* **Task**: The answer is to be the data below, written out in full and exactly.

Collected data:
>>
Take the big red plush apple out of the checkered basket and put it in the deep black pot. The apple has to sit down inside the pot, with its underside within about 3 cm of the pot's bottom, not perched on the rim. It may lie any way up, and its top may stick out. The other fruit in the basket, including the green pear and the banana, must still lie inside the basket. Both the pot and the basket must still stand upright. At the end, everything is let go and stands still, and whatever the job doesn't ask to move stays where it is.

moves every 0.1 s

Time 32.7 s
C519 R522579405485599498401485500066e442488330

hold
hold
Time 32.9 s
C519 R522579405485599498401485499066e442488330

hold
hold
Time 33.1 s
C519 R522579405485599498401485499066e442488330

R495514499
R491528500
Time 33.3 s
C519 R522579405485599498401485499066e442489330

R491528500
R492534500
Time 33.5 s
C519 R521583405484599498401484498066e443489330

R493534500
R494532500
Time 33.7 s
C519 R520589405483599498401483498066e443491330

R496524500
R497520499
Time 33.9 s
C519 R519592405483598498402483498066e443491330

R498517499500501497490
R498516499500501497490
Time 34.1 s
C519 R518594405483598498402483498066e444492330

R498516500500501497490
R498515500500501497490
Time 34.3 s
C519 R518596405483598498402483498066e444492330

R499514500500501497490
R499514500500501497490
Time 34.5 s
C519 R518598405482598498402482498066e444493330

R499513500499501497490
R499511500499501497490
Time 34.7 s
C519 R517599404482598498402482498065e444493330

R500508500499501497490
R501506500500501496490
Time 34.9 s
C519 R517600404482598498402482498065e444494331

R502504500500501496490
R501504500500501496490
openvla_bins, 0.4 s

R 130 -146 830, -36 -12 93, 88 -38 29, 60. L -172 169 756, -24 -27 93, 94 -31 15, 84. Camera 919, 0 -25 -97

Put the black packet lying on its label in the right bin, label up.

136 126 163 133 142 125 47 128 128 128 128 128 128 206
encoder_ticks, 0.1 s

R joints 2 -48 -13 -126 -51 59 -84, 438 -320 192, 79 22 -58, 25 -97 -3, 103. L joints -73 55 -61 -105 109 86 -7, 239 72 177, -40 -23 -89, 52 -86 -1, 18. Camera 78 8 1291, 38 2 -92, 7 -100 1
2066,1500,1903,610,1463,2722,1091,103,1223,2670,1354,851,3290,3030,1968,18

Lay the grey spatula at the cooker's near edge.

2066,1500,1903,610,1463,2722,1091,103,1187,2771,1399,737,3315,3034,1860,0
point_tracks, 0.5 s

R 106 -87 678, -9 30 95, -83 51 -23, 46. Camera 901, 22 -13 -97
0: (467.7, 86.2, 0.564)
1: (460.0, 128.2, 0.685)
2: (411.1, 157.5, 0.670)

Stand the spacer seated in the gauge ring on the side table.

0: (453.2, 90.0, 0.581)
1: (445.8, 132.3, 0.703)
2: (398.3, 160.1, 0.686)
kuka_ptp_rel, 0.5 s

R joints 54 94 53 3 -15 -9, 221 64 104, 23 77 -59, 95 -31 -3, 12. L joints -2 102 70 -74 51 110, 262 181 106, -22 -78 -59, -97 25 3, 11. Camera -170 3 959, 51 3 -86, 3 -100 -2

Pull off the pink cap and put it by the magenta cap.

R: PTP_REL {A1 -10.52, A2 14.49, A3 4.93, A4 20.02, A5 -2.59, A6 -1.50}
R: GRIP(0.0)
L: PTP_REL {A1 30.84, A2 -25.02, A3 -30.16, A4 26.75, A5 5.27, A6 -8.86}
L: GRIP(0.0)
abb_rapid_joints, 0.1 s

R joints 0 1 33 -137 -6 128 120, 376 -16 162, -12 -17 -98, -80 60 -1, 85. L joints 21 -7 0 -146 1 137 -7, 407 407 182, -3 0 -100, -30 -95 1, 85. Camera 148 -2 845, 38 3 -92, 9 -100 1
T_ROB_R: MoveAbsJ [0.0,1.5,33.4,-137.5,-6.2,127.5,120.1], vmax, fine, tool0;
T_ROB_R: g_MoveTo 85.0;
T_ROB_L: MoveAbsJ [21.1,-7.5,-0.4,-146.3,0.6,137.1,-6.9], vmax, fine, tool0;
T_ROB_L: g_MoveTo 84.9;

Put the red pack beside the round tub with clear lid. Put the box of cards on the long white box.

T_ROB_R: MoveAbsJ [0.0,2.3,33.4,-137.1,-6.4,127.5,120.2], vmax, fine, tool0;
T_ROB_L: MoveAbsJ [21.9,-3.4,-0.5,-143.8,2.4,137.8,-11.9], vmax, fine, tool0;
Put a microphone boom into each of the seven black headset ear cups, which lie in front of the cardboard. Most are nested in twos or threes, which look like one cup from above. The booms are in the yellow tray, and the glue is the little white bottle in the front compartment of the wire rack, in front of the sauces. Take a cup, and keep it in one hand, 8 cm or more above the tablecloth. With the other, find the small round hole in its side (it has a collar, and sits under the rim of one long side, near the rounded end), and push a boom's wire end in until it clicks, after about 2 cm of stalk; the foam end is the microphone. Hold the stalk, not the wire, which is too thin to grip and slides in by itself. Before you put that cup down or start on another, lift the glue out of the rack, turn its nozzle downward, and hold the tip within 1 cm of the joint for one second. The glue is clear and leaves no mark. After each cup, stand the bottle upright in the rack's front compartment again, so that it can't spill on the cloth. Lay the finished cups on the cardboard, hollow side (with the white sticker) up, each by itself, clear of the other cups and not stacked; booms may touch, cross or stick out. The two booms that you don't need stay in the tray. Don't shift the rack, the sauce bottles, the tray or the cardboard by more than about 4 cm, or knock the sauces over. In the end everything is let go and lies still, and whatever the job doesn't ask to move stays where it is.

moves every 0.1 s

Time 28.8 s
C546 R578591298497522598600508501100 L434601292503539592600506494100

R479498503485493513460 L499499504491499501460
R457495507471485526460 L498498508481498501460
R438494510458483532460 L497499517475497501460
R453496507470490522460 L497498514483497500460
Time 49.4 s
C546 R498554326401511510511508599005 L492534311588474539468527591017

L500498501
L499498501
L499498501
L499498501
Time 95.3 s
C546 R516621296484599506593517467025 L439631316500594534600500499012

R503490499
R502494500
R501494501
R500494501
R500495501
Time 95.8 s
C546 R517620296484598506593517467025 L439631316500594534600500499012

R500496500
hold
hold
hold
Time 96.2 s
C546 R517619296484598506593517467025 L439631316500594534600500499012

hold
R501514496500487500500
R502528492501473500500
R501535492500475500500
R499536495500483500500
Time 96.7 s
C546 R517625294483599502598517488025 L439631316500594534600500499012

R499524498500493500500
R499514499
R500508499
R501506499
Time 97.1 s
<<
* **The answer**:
Take the big red plush apple out of the checkered basket and put it in the deep black pot. The apple has to sit down inside the pot, with its underside within about 3 cm of the pot's bottom, not perched on the rim. It may lie any way up, and its top may stick out. The other fruit in the basket, including the green pear and the banana, must still lie inside the basket. Both the pot and the basket must still stand upright. At the end, everything is let go and stands still, and whatever the job doesn't ask to move stays where it is.

moves every 0.1 s

Time 32.7 s
C519 R522579405485599498401485500066e442488330

hold
hold
Time 32.9 s
C519 R522579405485599498401485499066e442488330

hold
hold
Time 33.1 s
C519 R522579405485599498401485499066e442488330

R495514499
R491528500
Time 33.3 s
C519 R522579405485599498401485499066e442489330

R491528500
R492534500
Time 33.5 s
C519 R521583405484599498401484498066e443489330

R493534500
R494532500
Time 33.7 s
C519 R520589405483599498401483498066e443491330

R496524500
R497520499
Time 33.9 s
C519 R519592405483598498402483498066e443491330

R498517499500501497490
R498516499500501497490
Time 34.1 s
C519 R518594405483598498402483498066e444492330

R498516500500501497490
R498515500500501497490
Time 34.3 s
C519 R518596405483598498402483498066e444492330

R499514500500501497490
R499514500500501497490
Time 34.5 s
C519 R518598405482598498402482498066e444493330

R499513500499501497490
R499511500499501497490
Time 34.7 s
C519 R517599404482598498402482498065e444493330

R500508500499501497490
R501506500500501496490
Time 34.9 s
C519 R517600404482598498402482498065e444494331

R502504500500501496490
R501504500500501496490
openvla_bins, 0.4 s

R 130 -146 830, -36 -12 93, 88 -38 29, 60. L -172 169 756, -24 -27 93, 94 -31 15, 84. Camera 919, 0 -25 -97

Put the black packet lying on its label in the right bin, label up.

136 126 163 133 142 125 47 128 128 128 128 128 128 206
encoder_ticks, 0.1 s

R joints 2 -48 -13 -126 -51 59 -84, 438 -320 192, 79 22 -58, 25 -97 -3, 103. L joints -73 55 -61 -105 109 86 -7, 239 72 177, -40 -23 -89, 52 -86 -1, 18. Camera 78 8 1291, 38 2 -92, 7 -100 1
2066,1500,1903,610,1463,2722,1091,103,1223,2670,1354,851,3290,3030,1968,18

Lay the grey spatula at the cooker's near edge.

2066,1500,1903,610,1463,2722,1091,103,1187,2771,1399,737,3315,3034,1860,0
point_tracks, 0.5 s

R 106 -87 678, -9 30 95, -83 51 -23, 46. Camera 901, 22 -13 -97
0: (467.7, 86.2, 0.564)
1: (460.0, 128.2, 0.685)
2: (411.1, 157.5, 0.670)

Stand the spacer seated in the gauge ring on the side table.

0: (453.2, 90.0, 0.581)
1: (445.8, 132.3, 0.703)
2: (398.3, 160.1, 0.686)
kuka_ptp_rel, 0.5 s

R joints 54 94 53 3 -15 -9, 221 64 104, 23 77 -59, 95 -31 -3, 12. L joints -2 102 70 -74 51 110, 262 181 106, -22 -78 -59, -97 25 3, 11. Camera -170 3 959, 51 3 -86, 3 -100 -2

Pull off the pink cap and put it by the magenta cap.

R: PTP_REL {A1 -10.52, A2 14.49, A3 4.93, A4 20.02, A5 -2.59, A6 -1.50}
R: GRIP(0.0)
L: PTP_REL {A1 30.84, A2 -25.02, A3 -30.16, A4 26.75, A5 5.27, A6 -8.86}
L: GRIP(0.0)
abb_rapid_joints, 0.1 s

R joints 0 1 33 -137 -6 128 120, 376 -16 162, -12 -17 -98, -80 60 -1, 85. L joints 21 -7 0 -146 1 137 -7, 407 407 182, -3 0 -100, -30 -95 1, 85. Camera 148 -2 845, 38 3 -92, 9 -100 1
T_ROB_R: MoveAbsJ [0.0,1.5,33.4,-137.5,-6.2,127.5,120.1], vmax, fine, tool0;
T_ROB_R: g_MoveTo 85.0;
T_ROB_L: MoveAbsJ [21.1,-7.5,-0.4,-146.3,0.6,137.1,-6.9], vmax, fine, tool0;
T_ROB_L: g_MoveTo 84.9;

Put the red pack beside the round tub with clear lid. Put the box of cards on the long white box.

T_ROB_R: MoveAbsJ [0.0,2.3,33.4,-137.1,-6.4,127.5,120.2], vmax, fine, tool0;
T_ROB_L: MoveAbsJ [21.9,-3.4,-0.5,-143.8,2.4,137.8,-11.9], vmax, fine, tool0;
Put a microphone boom into each of the seven black headset ear cups, which lie in front of the cardboard. Most are nested in twos or threes, which look like one cup from above. The booms are in the yellow tray, and the glue is the little white bottle in the front compartment of the wire rack, in front of the sauces. Take a cup, and keep it in one hand, 8 cm or more above the tablecloth. With the other, find the small round hole in its side (it has a collar, and sits under the rim of one long side, near the rounded end), and push a boom's wire end in until it clicks, after about 2 cm of stalk; the foam end is the microphone. Hold the stalk, not the wire, which is too thin to grip and slides in by itself. Before you put that cup down or start on another, lift the glue out of the rack, turn its nozzle downward, and hold the tip within 1 cm of the joint for one second. The glue is clear and leaves no mark. After each cup, stand the bottle upright in the rack's front compartment again, so that it can't spill on the cloth. Lay the finished cups on the cardboard, hollow side (with the white sticker) up, each by itself, clear of the other cups and not stacked; booms may touch, cross or stick out. The two booms that you don't need stay in the tray. Don't shift the rack, the sauce bottles, the tray or the cardboard by more than about 4 cm, or knock the sauces over. In the end everything is let go and lies still, and whatever the job doesn't ask to move stays where it is.

moves every 0.1 s

Time 28.8 s
C546 R578591298497522598600508501100 L434601292503539592600506494100

R479498503485493513460 L499499504491499501460
R457495507471485526460 L498498508481498501460
R438494510458483532460 L497499517475497501460
R453496507470490522460 L497498514483497500460
Time 49.4 s
C546 R498554326401511510511508599005 L492534311588474539468527591017

L500498501
L499498501
L499498501
L499498501
Time 95.3 s
C546 R516621296484599506593517467025 L439631316500594534600500499012

R503490499
R502494500
R501494501
R500494501
R500495501
Time 95.8 s
C546 R517620296484598506593517467025 L439631316500594534600500499012

R500496500
hold
hold
hold
Time 96.2 s
C546 R517619296484598506593517467025 L439631316500594534600500499012

hold
R501514496500487500500
R502528492501473500500
R501535492500475500500
R499536495500483500500
Time 96.7 s
C546 R517625294483599502598517488025 L439631316500594534600500499012

R499524498500493500500
R499514499
R500508499
R501506499
Time 97.1 s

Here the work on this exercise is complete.